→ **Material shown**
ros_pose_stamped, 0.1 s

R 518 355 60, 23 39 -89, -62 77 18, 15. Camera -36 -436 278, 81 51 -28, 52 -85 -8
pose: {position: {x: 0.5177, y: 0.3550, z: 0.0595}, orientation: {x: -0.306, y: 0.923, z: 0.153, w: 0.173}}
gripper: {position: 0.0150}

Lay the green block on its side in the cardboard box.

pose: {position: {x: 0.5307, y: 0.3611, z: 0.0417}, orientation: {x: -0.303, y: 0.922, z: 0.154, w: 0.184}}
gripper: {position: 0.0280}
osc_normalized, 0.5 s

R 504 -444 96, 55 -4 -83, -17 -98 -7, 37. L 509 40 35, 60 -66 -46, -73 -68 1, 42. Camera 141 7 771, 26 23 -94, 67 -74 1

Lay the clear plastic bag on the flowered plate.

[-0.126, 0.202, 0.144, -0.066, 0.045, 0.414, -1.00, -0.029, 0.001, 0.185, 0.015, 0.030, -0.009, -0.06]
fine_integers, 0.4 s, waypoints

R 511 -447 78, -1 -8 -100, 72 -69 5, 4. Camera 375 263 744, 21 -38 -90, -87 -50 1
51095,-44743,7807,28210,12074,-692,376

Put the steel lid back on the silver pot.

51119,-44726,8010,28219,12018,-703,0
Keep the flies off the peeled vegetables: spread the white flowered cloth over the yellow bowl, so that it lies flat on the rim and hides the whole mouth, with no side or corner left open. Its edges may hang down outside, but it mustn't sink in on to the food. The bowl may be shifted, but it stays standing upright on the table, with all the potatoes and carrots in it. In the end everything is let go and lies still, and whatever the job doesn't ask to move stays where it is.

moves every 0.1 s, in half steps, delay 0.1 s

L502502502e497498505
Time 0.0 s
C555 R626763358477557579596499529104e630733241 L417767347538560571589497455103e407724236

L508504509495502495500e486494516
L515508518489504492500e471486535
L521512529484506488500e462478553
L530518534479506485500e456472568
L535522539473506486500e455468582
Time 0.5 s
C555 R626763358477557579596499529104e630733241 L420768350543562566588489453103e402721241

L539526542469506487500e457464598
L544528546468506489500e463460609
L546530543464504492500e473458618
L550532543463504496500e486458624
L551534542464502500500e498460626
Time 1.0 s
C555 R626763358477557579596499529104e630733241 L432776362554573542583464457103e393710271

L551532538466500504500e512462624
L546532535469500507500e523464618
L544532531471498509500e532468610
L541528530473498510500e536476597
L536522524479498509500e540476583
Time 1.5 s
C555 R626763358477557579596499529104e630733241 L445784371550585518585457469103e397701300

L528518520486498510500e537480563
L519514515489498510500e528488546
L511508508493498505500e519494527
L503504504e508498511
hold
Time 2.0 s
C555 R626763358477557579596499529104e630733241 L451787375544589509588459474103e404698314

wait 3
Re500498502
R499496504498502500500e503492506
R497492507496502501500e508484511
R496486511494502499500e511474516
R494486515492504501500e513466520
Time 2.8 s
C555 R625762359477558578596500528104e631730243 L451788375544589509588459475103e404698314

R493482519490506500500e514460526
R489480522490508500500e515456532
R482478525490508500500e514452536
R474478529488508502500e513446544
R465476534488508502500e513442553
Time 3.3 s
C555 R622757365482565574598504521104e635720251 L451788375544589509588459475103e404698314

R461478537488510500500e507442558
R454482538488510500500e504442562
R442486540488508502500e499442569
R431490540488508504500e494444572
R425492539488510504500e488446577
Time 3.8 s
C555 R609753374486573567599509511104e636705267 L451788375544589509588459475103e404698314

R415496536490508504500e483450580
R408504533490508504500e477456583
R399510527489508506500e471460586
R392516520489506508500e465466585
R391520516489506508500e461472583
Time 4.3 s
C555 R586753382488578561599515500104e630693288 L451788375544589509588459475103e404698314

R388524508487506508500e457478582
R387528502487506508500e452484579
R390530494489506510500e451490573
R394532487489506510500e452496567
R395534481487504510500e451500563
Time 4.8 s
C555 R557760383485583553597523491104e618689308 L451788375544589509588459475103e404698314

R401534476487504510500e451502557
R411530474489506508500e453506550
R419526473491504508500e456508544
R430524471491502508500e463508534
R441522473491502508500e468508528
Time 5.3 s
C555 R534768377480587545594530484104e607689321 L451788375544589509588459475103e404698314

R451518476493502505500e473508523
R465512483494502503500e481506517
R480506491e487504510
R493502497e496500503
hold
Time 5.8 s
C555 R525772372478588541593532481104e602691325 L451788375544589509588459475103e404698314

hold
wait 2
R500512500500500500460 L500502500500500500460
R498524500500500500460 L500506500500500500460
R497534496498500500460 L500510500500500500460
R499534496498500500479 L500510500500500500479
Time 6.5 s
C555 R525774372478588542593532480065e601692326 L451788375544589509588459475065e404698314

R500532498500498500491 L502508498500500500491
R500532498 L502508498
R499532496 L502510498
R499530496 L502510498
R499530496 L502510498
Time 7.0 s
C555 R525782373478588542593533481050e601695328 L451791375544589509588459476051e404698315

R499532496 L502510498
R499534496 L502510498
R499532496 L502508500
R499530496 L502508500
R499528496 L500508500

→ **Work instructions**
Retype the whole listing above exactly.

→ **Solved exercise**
ros_pose_stamped, 0.1 s

R 518 355 60, 23 39 -89, -62 77 18, 15. Camera -36 -436 278, 81 51 -28, 52 -85 -8
pose: {position: {x: 0.5177, y: 0.3550, z: 0.0595}, orientation: {x: -0.306, y: 0.923, z: 0.153, w: 0.173}}
gripper: {position: 0.0150}

Lay the green block on its side in the cardboard box.

pose: {position: {x: 0.5307, y: 0.3611, z: 0.0417}, orientation: {x: -0.303, y: 0.922, z: 0.154, w: 0.184}}
gripper: {position: 0.0280}
osc_normalized, 0.5 s

R 504 -444 96, 55 -4 -83, -17 -98 -7, 37. L 509 40 35, 60 -66 -46, -73 -68 1, 42. Camera 141 7 771, 26 23 -94, 67 -74 1

Lay the clear plastic bag on the flowered plate.

[-0.126, 0.202, 0.144, -0.066, 0.045, 0.414, -1.00, -0.029, 0.001, 0.185, 0.015, 0.030, -0.009, -0.06]
fine_integers, 0.4 s, waypoints

R 511 -447 78, -1 -8 -100, 72 -69 5, 4. Camera 375 263 744, 21 -38 -90, -87 -50 1
51095,-44743,7807,28210,12074,-692,376

Put the steel lid back on the silver pot.

51119,-44726,8010,28219,12018,-703,0
Keep the flies off the peeled vegetables: spread the white flowered cloth over the yellow bowl, so that it lies flat on the rim and hides the whole mouth, with no side or corner left open. Its edges may hang down outside, but it mustn't sink in on to the food. The bowl may be shifted, but it stays standing upright on the table, with all the potatoes and carrots in it. In the end everything is let go and lies still, and whatever the job doesn't ask to move stays where it is.

moves every 0.1 s, in half steps, delay 0.1 s

L502502502e497498505
Time 0.0 s
C555 R626763358477557579596499529104e630733241 L417767347538560571589497455103e407724236

L508504509495502495500e486494516
L515508518489504492500e471486535
L521512529484506488500e462478553
L530518534479506485500e456472568
L535522539473506486500e455468582
Time 0.5 s
C555 R626763358477557579596499529104e630733241 L420768350543562566588489453103e402721241

L539526542469506487500e457464598
L544528546468506489500e463460609
L546530543464504492500e473458618
L550532543463504496500e486458624
L551534542464502500500e498460626
Time 1.0 s
C555 R626763358477557579596499529104e630733241 L432776362554573542583464457103e393710271

L551532538466500504500e512462624
L546532535469500507500e523464618
L544532531471498509500e532468610
L541528530473498510500e536476597
L536522524479498509500e540476583
Time 1.5 s
C555 R626763358477557579596499529104e630733241 L445784371550585518585457469103e397701300

L528518520486498510500e537480563
L519514515489498510500e528488546
L511508508493498505500e519494527
L503504504e508498511
hold
Time 2.0 s
C555 R626763358477557579596499529104e630733241 L451787375544589509588459474103e404698314

wait 3
Re500498502
R499496504498502500500e503492506
R497492507496502501500e508484511
R496486511494502499500e511474516
R494486515492504501500e513466520
Time 2.8 s
C555 R625762359477558578596500528104e631730243 L451788375544589509588459475103e404698314

R493482519490506500500e514460526
R489480522490508500500e515456532
R482478525490508500500e514452536
R474478529488508502500e513446544
R465476534488508502500e513442553
Time 3.3 s
C555 R622757365482565574598504521104e635720251 L451788375544589509588459475103e404698314

R461478537488510500500e507442558
R454482538488510500500e504442562
R442486540488508502500e499442569
R431490540488508504500e494444572
R425492539488510504500e488446577
Time 3.8 s
C555 R609753374486573567599509511104e636705267 L451788375544589509588459475103e404698314

R415496536490508504500e483450580
R408504533490508504500e477456583
R399510527489508506500e471460586
R392516520489506508500e465466585
R391520516489506508500e461472583
Time 4.3 s
C555 R586753382488578561599515500104e630693288 L451788375544589509588459475103e404698314

R388524508487506508500e457478582
R387528502487506508500e452484579
R390530494489506510500e451490573
R394532487489506510500e452496567
R395534481487504510500e451500563
Time 4.8 s
C555 R557760383485583553597523491104e618689308 L451788375544589509588459475103e404698314

R401534476487504510500e451502557
R411530474489506508500e453506550
R419526473491504508500e456508544
R430524471491502508500e463508534
R441522473491502508500e468508528
Time 5.3 s
C555 R534768377480587545594530484104e607689321 L451788375544589509588459475103e404698314

R451518476493502505500e473508523
R465512483494502503500e481506517
R480506491e487504510
R493502497e496500503
hold
Time 5.8 s
C555 R525772372478588541593532481104e602691325 L451788375544589509588459475103e404698314

hold
wait 2
R500512500500500500460 L500502500500500500460
R498524500500500500460 L500506500500500500460
R497534496498500500460 L500510500500500500460
R499534496498500500479 L500510500500500500479
Time 6.5 s
C555 R525774372478588542593532480065e601692326 L451788375544589509588459475065e404698314

R500532498500498500491 L502508498500500500491
R500532498 L502508498
R499532496 L502510498
R499530496 L502510498
R499530496 L502510498
Time 7.0 s
C555 R525782373478588542593533481050e601695328 L451791375544589509588459476051e404698315

R499532496 L502510498
R499534496 L502510498
R499532496 L502508500
R499530496 L502508500
R499528496 L500508500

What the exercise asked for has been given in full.